This keyboard, which resembles that of a piano, is connected with the electric current, and as the keys are struck the circuit is opened and closed with the movements of a circuit wheel which controls the movements of the typo wheel. A complete revolution of the circuit wheel, coming round again to the same letter, breaks and closes the circuit 28 times, and other letters a less number according to their arrangement on the type wheel. The printing apparatus is quite distinct from the circuit, but the composing apparatus forms a part of it. The impression of the letter is produced by a blackened ribbon being pressed against the paper by the type. From the voltaic battery of one station, the current passes along the wire to the next station, then through the coil of an axial magnet to the insulated iron frame of the composing machine, and thence to a circuit wheel revolving in this frame. Through a spring that rubs on the edge of this wheel it passes into the return wire, and through another battery back to the first station to pursue the same course through the composing machine and magnet there, and all others upon the line.

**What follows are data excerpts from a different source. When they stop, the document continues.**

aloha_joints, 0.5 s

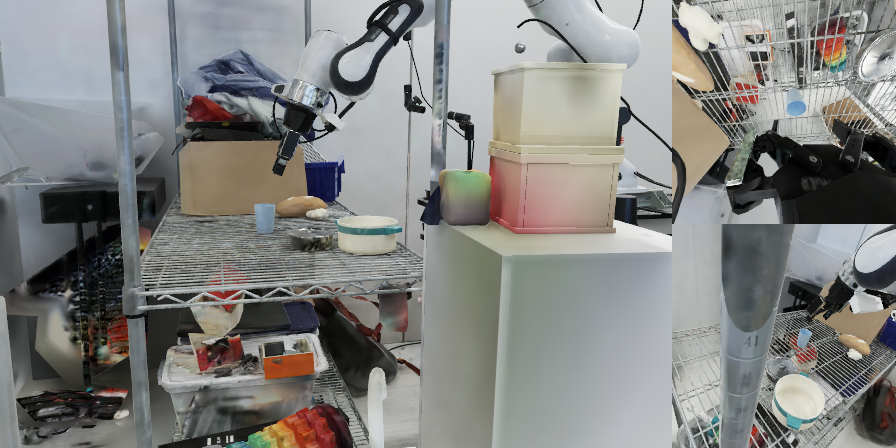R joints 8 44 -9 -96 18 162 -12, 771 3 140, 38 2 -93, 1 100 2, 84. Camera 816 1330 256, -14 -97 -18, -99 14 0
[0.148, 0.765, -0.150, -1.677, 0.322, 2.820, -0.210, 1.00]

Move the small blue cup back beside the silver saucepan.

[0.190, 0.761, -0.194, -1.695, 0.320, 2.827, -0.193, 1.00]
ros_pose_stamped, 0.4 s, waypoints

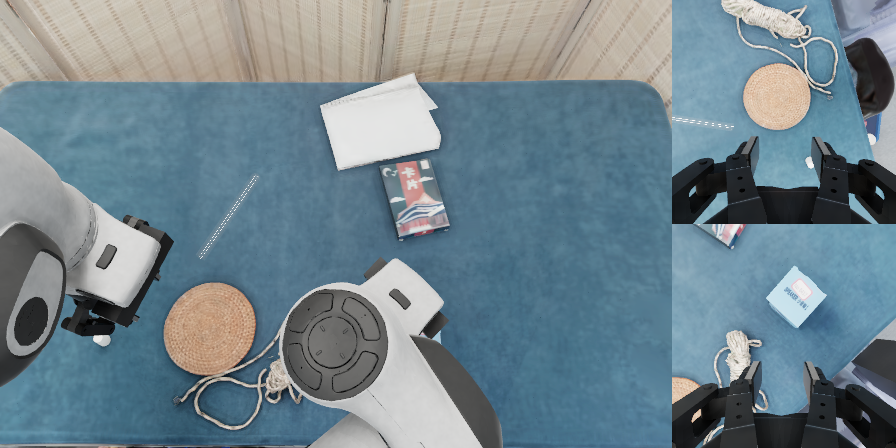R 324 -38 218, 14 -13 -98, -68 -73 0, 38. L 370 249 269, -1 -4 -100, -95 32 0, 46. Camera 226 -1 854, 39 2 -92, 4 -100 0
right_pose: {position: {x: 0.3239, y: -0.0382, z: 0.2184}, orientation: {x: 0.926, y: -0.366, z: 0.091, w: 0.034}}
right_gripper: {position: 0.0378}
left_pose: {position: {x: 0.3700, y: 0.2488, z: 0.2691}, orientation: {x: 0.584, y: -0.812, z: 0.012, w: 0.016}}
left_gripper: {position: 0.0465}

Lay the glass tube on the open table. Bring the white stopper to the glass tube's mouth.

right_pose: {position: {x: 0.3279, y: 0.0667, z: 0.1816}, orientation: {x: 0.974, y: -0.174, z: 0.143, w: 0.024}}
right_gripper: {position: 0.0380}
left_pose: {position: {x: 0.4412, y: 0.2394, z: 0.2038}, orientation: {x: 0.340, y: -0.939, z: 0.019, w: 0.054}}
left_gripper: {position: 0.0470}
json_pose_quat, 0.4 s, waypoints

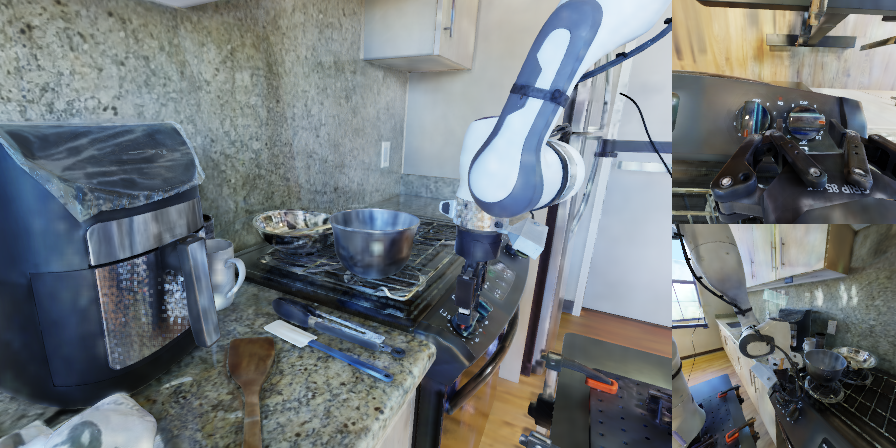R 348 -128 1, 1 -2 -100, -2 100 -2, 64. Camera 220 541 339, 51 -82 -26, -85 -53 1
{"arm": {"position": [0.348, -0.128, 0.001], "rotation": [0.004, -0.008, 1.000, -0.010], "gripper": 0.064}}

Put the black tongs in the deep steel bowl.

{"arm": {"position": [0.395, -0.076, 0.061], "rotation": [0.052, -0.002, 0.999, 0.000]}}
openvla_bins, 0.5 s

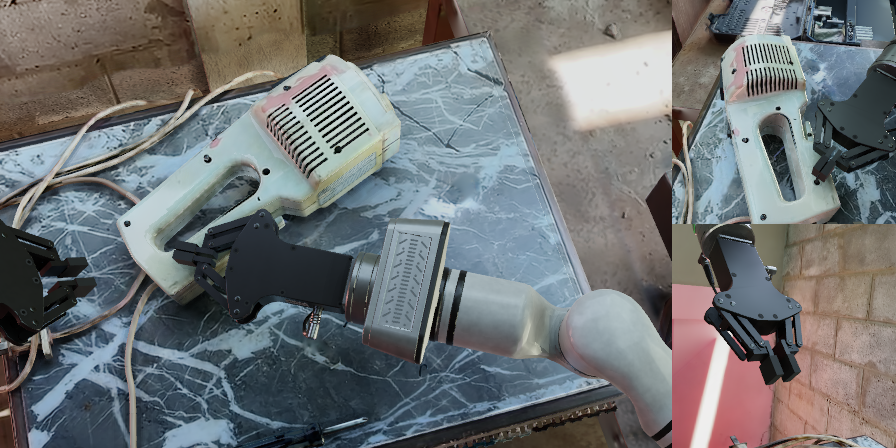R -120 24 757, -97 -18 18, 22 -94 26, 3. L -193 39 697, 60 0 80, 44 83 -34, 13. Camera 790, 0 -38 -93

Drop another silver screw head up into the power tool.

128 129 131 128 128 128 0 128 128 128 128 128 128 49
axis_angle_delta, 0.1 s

In sending a message, the operator sets his machine in motion and gives a signal by breaks of the circuit, repeated a different number of times for different offices on the same wire. As. this is heard by the operator at the receiving station, he sets his machine in motion, and the type wheel at its starting point, and signals back that he is ready. No further attention is required on his part, while the machine goes on, printing the communication in Roman capitals upon the long strip of paper regularly supplied to the type wheel. From 250 to 2G0 letters as a maximum can be accurately printed every minute, and over 3,000 words an hour of press news, partly abbreviated, have been sent over the wires with a single instrument. The House printer was the parent of many others working on the same principle, the "step by step" movement, in which each break or close of circuit allows a tooth of an escape wheel to pass; a type wheel being on the same shaft, a new letter appears for each tooth that escapes. - On May 20, 1856, Mr. Hughes patented a telegraph, in which the feat of printing a letter with every impulse or wave of the electric current was accomplished.

In the other telegraphs, as already described, several impulses produced by successive makes or breaks of the circuit are required to form a single letter; this in House's telegraph varies up to 14 breaks, the maximum required for repeating the same letter, and averages about 7 impulses; and in the Morse system the average is about 3½ impulses, those which make lines being of longer duration than those which make dots. The saving of time thus effected by the Hughes instrument is of great importance, especially on long lines in which an appreciable amount of time is expended in the passage of the current. In long lines of submarine telegraphs, as will be noticed below, a greatly increased resistance is experienced in charging the wires with the electric current, and the impulses necessarily succeed each other with extreme slowness and diminution of force. The type wheel in the Hughes system is provided with 28 types; it is kept in rapid revolution during the whole time of operating, and is so perfect in its movement that, though the revolutions may be from 100 to 140 a minute, the variations of two machines at different stations do not exceed 1/20 of a second in several hours.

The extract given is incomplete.